Next, the present invention will be described in more detail with reference to examples, but the present invention is not limited to these. In addition, various measurements and evaluations in each Production Example, Example, Comparative Example and Reference Example were carried out as follows.

<Infrared spectroscopic analysis (IR measurement)>
The IR measurement of the polyimide resin was performed using "JIR-WINSPEC50" manufactured by JEOL Ltd.

<Logarithmic Viscosity μ>
After drying the polyimide resin at 190 to 200 ° C. for 2 hours, the polyimide resin 0.100 g was dissolved in 20 mL of concentrated sulfuric acid (96%, manufactured by Kanto Chemical Co., Ltd.) as a measurement sample, Canon Fenske viscometer. was used at 30°C. The logarithmic viscosity μ was determined by the following formula.
μ=ln(ts/ _t0 )/C
t ₀ : Flow time of concentrated sulfuric acid ts: Flow time of polyimide resin solution C: 0.5 g/dL

<Melting point, glass transition temperature, crystallization temperature, crystallization heat value>
The melting point Tm, glass transition temperature Tg, crystallization temperature Tc, and crystallization heat value ΔHc of the polyimide resin were measured using a differential scanning calorimeter (“DSC-6220” manufactured by SII Nano Technology Co., Ltd.).
A polyimide resin was subjected to a thermal history under the following conditions in a nitrogen atmosphere. The conditions for the thermal history were as follows: first temperature rise (up to 380°C, temperature increase rate 10°C/min), then cooling (up to 40°C, temperature decrease rate 20°C/min), and then temperature increase second time (up to 380°C, temperature increase rate 10°C/min) temperature rate of 10° C./min).
The melting point Tm was determined by reading the peak top value of the endothermic peak observed the second time the temperature was raised. The glass transition temperature Tg was determined by reading the value observed at the second heating. The crystallization temperature Tc was determined by reading the peak top value of the exothermic peak observed during cooling. For Tm, Tg and Tc, when multiple peaks were observed, the peak top value of each peak was read.
The crystallization heat value ΔHc (mJ/mg) was calculated from the area of the exothermic peak observed during cooling.
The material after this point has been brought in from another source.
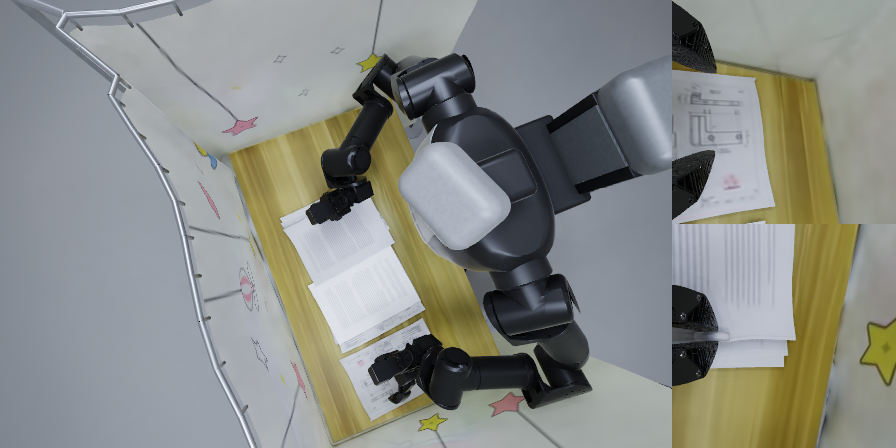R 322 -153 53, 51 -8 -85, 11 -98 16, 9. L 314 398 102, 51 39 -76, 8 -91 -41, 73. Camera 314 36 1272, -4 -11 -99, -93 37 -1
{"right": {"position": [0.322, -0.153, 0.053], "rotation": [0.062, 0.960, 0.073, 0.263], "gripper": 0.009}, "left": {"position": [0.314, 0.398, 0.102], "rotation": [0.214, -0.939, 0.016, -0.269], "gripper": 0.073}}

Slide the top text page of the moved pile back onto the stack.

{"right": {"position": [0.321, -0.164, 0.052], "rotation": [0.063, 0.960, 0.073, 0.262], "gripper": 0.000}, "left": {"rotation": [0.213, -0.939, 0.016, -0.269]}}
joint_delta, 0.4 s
<Semi-crystallization time>
The semi-crystallization time of the polyimide resin was measured using a differential scanning calorimeter ("DSC-6220" manufactured by SII Nanotechnology Co., Ltd.).
The semi-crystallization time was measured under nitrogen atmosphere at 420°C for 10 minutes to completely melt the polyimide resin, followed by rapid cooling at a cooling rate of 70°C/min. The time taken from the appearance of the peak to the peak top was calculated and determined. In addition, in Table 1, when the semi-crystallization time was 20 seconds or less, it was described as "<20".
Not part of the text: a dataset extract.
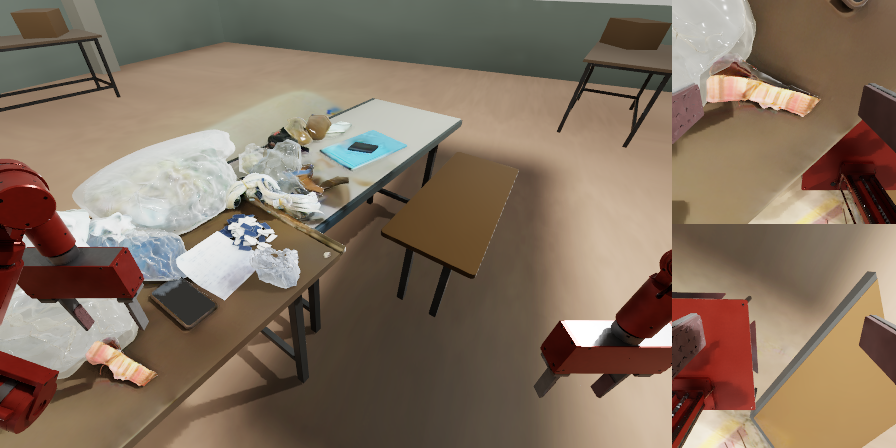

<Weight average molecular weight>
The weight average molecular weight (Mw) of the polyimide resin was measured under the following conditions using a gel permeation chromatography (GPC) measuring device ("Shodex GPC-101" manufactured by Showa Denko KK).
Column: Shodex HFIP-806M
Mobile phase solvent: HFIP containing 2 mM sodium trifluoroacetate
Column temperature: 40°C
Mobile phase flow rate: 1.0 mL/min
Sample concentration: about 0.1% by mass
Detector: IR detector Injection volume: 100 μm
Calibration curve: standard PMMA

<Volume average particle size (D50)>
The D50 of the polyimide resin particles was determined by laser diffraction particle size distribution measurement.
A laser diffraction light scattering type particle size distribution analyzer (“LMS-2000e” manufactured by Malvern) was used as a measuring device. The D50 measurement of the resin particles was carried out using water as a dispersing medium under ultrasonic conditions so that the resin particles are sufficiently dispersed. The measurement range was 0.02 to 2000 μm.

<Amount of active protons>
A 40 mg sample was collected in a vial, 5 mL of HFIP (hexafluoroisopropanol) was added, and the sample was allowed to stand overnight for dissolution. 0.2 mL of heavy chloroform was added to the sample after dissolution and mixed, and the mixed liquid was used as a sample for NMR measurement.
NMR measurement was performed at room temperature (23° C.) using a nuclear magnetic resonance apparatus (NMR, “Avance-5003” manufactured by Bruker). A 5 mmΦ BBO Cryo Probe was used as the probe.
A faint signal was detected between 6.1 and 7.1 ppm in approximately 7/3 samples of HFIP/deuterochloroform. These signals were assigned to active protons since they were not observed with heavy HFIP.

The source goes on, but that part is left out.